- Episode no.: Season 4 Episode 7
- Directed by: David Livingston
- Story by: Sherry Klein; Harry 'Doc' Kloor;
- Teleplay by: Lisa Klink
- Production code: 175
- Original air date: October 29, 1997

Guest appearances
- Rosemary Forsyth as Alzen; Annette Helde as Takar;

Episode chronology
| ← Previous "The Raven" | Next → "Year of Hell" |
- Star Trek: Voyager season 4

= Scientific Method (Star Trek: Voyager) =

"Scientific Method" is the 75th episode of Star Trek: Voyager, the seventh episode of the fourth season.

The premise of the episode is that of a group of cloaked aliens performing scientific experiments on the Voyager crew, and the effect the experiments have on the various crew members. The episode explores this from a third party perspective, and views the events in a manner similar to the medical experiments humans perform on lab rats or other animals. Meanwhile, Tom and B'Elanna have started a romantic relationship.

The episode was directed by David Livingston, with a teleplay by Lisa Klink from a story by Sherry Klein and Harry Doc Kloor. It aired on UPN on October 29, 1997.

==Plot==
The crew of Voyager notes that Tom Paris and B'Elanna Torres have become intimately involved, while other crew members report small maladies to the Doctor, such as Captain Janeway, who has been suffering excruciating headaches. The crew initially attributes these problems to effects of pulsars, and they continue on as they appear benign.

Over a matter of hours, Chakotay is aged several decades, losing his hair and going blind. Neelix suffers spots over his body and emits a strange odor. The Doctor and Torres find that both have had their DNA stimulated by an external force, and discover alien writing imprinted on their nucleotides like a barcode. However, before they can run further tests, Torres is overtaken by a seizure and goes into respiratory arrest, and the Doctor's program is shut down.

Seven of Nine receives a coded transmission from the Doctor, and she meets him in a holodeck. The Doctor explains that some entity is tagging the crew's DNA to force these mutations, and that the entity can silence those that come close to the truth. He adjusts Seven's optical scanners to detect outside the normal visual range. Seven starts going about her normal routines and sees several aliens, previously unseen, observing many of the crew which are outfitted with strange devices. Seven tries to alert Janeway without arousing suspicion but two aliens are observing Janeway's response to sleep deprivation using needles stuck in her skull. Seven covertly goes to Engineering to arrange for an energy discharge that the Doctor thinks will disable the DNA imprints. Tuvok detects Seven's tampering and orders her to cease and desist, attracting the attention of nearby alien observers. Left with no choice, Seven uses a phaser to disrupt the nearest alien's cloaking technology, making her visible, and captures her.

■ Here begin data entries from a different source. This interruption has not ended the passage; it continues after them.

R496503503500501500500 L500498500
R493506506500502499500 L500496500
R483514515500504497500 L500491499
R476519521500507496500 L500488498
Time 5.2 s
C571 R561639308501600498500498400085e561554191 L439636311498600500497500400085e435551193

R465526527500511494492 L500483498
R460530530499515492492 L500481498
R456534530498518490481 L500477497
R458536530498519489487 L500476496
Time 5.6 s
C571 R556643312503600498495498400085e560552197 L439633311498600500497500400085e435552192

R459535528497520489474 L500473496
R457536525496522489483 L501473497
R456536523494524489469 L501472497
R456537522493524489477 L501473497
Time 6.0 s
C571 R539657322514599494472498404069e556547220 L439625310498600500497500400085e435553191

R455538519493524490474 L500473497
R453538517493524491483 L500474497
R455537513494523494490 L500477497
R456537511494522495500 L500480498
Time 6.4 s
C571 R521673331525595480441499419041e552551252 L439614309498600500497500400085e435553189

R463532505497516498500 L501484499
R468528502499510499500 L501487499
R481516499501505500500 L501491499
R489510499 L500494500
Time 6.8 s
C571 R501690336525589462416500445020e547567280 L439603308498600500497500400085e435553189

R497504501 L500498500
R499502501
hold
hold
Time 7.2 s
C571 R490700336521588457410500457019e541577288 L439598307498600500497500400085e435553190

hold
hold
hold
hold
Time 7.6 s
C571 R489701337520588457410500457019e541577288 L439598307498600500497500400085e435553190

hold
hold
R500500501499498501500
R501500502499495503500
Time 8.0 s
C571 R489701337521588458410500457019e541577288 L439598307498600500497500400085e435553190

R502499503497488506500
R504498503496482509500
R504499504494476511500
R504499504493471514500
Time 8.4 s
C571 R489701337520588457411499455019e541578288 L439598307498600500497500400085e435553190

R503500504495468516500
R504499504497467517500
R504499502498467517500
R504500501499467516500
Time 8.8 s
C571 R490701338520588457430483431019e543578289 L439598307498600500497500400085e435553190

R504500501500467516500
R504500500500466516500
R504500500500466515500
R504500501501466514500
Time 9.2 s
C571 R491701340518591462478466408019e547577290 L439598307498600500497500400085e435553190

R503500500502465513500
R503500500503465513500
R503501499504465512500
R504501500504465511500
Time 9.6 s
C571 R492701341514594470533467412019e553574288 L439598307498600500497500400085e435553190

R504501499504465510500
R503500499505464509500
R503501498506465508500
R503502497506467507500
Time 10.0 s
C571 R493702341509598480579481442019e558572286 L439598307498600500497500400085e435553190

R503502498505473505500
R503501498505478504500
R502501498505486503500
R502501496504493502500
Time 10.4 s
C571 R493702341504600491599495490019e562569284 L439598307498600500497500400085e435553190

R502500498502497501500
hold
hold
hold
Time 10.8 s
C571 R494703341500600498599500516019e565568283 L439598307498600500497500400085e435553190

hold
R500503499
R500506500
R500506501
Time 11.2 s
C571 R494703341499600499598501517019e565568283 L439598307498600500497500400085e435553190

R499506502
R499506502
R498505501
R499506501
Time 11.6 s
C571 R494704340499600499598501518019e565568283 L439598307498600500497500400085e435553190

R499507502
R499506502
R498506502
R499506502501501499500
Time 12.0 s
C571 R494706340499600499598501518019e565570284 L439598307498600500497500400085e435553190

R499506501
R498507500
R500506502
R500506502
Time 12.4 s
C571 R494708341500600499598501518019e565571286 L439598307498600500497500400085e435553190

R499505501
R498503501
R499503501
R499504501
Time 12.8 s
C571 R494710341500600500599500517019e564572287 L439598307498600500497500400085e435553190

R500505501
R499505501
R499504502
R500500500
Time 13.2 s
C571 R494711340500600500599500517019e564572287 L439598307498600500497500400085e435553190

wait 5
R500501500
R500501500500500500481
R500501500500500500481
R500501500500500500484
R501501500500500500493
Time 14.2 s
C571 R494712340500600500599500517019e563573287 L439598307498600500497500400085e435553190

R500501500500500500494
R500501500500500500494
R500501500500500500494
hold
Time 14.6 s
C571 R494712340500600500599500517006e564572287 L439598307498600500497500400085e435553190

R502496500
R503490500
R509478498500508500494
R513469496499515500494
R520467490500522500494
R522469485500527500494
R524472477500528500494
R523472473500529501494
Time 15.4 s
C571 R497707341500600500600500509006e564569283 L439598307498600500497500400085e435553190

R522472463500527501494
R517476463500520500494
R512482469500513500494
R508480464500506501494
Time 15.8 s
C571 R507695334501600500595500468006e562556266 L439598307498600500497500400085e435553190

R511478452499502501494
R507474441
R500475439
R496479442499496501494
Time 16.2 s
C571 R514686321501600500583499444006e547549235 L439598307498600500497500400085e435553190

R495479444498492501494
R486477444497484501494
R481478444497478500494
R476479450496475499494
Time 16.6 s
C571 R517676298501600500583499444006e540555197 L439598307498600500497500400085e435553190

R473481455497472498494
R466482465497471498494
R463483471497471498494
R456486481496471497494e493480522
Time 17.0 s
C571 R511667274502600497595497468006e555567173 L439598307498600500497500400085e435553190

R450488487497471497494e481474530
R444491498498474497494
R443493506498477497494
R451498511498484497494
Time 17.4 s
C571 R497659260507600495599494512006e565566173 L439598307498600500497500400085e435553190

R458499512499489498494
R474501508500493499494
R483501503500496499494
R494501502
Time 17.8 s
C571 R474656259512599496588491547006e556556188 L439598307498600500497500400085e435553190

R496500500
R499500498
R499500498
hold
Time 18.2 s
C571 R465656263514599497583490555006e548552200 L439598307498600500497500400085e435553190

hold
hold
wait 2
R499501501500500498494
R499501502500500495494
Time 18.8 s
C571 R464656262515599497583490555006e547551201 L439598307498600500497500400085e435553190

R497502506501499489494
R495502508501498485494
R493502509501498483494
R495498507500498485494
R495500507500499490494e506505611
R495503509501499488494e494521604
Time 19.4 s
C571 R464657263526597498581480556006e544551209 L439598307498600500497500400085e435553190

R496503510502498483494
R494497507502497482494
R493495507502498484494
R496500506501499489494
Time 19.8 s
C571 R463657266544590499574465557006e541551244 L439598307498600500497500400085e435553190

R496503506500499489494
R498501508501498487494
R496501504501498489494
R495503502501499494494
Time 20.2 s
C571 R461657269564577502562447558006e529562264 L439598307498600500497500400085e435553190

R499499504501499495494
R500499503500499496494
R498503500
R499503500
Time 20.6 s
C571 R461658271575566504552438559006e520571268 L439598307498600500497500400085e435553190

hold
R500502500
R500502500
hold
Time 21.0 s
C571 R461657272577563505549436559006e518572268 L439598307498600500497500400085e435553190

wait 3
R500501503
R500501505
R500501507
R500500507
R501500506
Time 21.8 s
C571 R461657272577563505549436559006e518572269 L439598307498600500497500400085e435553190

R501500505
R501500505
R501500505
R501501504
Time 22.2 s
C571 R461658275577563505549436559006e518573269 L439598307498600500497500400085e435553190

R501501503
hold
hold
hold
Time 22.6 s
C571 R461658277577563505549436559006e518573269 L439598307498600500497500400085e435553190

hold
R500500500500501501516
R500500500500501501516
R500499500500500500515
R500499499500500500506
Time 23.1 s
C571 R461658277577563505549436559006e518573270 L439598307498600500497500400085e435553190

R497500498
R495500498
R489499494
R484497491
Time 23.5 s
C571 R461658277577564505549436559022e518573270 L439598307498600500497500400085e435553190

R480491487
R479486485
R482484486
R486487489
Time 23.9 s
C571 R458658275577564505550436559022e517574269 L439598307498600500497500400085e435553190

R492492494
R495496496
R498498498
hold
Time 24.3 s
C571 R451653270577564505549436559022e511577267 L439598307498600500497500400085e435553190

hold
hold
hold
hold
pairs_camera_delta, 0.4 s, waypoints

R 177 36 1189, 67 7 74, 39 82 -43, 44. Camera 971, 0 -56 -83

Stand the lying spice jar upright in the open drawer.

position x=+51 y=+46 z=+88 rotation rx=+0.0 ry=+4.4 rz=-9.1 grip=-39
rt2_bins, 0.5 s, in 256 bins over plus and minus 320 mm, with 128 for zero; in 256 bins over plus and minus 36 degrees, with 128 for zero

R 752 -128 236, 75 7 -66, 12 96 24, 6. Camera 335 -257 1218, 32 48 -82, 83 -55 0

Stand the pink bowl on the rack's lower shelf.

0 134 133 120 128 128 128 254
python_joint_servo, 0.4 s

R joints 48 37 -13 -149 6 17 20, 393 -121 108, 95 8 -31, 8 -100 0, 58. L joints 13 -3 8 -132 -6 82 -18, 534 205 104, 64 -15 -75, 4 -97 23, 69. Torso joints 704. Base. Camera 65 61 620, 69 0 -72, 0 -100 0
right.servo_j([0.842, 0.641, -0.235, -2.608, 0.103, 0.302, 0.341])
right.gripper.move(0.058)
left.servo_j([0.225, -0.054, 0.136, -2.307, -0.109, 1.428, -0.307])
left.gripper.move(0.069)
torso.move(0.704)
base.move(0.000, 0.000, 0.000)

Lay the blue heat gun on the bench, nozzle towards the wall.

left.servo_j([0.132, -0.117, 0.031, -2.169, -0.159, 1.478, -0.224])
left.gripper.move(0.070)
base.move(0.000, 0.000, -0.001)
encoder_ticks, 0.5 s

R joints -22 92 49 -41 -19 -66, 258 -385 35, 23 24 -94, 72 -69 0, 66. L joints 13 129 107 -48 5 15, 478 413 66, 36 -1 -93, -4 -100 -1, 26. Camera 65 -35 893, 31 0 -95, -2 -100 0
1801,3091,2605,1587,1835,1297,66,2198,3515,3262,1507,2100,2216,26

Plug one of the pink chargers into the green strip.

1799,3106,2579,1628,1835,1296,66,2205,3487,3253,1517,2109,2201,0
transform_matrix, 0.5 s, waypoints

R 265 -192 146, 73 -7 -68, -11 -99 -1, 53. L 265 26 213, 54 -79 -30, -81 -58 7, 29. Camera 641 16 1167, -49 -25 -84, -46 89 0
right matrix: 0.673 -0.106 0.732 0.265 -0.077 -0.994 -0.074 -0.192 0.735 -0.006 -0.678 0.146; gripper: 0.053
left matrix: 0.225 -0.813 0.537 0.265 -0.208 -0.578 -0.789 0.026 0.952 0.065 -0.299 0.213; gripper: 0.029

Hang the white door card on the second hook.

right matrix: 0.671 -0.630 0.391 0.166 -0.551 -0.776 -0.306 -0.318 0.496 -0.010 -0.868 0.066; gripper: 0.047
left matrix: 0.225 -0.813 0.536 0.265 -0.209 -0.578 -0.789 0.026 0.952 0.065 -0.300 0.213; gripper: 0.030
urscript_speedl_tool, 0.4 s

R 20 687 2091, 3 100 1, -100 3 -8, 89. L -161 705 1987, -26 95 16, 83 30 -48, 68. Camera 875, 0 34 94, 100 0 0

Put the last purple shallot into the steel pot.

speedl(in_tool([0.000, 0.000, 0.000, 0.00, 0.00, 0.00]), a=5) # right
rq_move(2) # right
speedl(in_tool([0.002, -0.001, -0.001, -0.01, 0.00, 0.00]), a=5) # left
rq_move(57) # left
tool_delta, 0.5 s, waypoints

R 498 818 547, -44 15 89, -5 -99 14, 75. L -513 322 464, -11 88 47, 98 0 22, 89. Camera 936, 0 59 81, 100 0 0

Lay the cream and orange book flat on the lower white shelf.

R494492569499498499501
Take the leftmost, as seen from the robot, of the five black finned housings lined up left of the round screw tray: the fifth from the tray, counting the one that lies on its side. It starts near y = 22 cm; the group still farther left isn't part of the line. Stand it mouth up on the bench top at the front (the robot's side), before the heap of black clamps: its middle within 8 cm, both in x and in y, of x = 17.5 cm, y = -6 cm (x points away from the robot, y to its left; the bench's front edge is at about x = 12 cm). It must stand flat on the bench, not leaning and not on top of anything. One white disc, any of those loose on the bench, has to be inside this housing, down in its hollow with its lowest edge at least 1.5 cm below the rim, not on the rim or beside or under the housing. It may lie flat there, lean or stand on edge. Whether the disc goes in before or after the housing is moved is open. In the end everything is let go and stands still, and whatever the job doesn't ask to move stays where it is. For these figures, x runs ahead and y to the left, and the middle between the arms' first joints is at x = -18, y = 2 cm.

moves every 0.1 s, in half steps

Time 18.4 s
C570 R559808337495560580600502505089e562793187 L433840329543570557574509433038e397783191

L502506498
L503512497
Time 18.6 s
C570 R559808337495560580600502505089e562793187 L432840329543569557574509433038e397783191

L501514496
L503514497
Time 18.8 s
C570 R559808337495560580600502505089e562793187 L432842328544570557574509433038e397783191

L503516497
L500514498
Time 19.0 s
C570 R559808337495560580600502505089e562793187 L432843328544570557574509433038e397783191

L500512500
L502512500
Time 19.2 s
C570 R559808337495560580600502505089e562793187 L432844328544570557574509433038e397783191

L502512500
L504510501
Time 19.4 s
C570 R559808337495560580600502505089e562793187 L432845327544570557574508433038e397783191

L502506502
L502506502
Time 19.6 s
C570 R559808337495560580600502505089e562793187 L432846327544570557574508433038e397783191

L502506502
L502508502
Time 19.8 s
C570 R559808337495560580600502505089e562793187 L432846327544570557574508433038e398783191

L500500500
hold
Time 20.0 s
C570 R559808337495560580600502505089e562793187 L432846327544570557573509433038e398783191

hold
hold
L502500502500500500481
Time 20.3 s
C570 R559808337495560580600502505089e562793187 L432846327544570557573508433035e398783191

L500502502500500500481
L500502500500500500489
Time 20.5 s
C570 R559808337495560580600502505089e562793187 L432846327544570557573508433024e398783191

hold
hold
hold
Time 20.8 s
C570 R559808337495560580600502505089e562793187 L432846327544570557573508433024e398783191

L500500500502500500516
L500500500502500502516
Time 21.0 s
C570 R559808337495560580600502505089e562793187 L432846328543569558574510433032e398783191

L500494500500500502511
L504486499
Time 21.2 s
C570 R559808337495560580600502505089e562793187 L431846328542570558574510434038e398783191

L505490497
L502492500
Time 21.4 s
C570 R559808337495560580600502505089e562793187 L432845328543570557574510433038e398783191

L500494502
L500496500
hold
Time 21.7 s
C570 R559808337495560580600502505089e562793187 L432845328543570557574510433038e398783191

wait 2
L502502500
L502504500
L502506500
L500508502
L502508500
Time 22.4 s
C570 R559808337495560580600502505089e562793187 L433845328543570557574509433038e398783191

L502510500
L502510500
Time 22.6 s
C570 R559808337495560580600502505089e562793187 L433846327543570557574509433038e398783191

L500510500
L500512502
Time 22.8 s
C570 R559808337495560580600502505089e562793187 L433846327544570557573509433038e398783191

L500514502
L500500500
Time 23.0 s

Janeway accosts the alien about what they have been doing. The alien callously responds that their experiments are for medical research and could be of benefit to everyone in the galaxy. She even draws parallels to research done by humans on living rodents and primates. In exchange for their 'service', the lead researcher agrees to share whatever data they gather. Taking the Borg's favorite position, however, the researcher arrogantly states that there really isn't anything that the crew can do since the researchers have learned enough about Voyager to thwart any attempts to stop them. Back on the bridge, a helmsman dies as a result of the experiments. Angered and slightly unstable, Janeway takes the helm and sets Voyager on a course between the components of a binary pulsar at full speed. The lead alien fails to regain helm control and threatens to kill the crew. Janeway explains that she's running an experiment of her own to see if Voyager's hull will crack if flown between the two pulsars. She invites the aliens to stay and watch as there is a small chance that they won't all be killed. The aliens choose to leave and beam themselves to two cloaked ships parked on the ship's hull. Both ships detach, but only one survives the gravitational forces. Voyager barely survives its trip between the two stars. The Doctor is restored and he helps to remove the various devices and DNA imprints, returning the affected crew to normal. Paris and Torres consider the possibility that their hormones may have been altered to heighten their mutual attraction, but continue their relationship nonetheless.

== Reception ==
In 2021, SyFy said this episode had an interesting plot, and the scenes with Tom and B'Elanna were "adorable", capitalizing on their new relationship.

In 2020, Tor.com gave this 8 out 10 and was very positive about the performances of the main cast, and felt the episode was "pretty awesome" with a good story and direction.

== Releases ==
In 2017, the complete Star Trek: Voyager television series was released in a DVD box set with special features.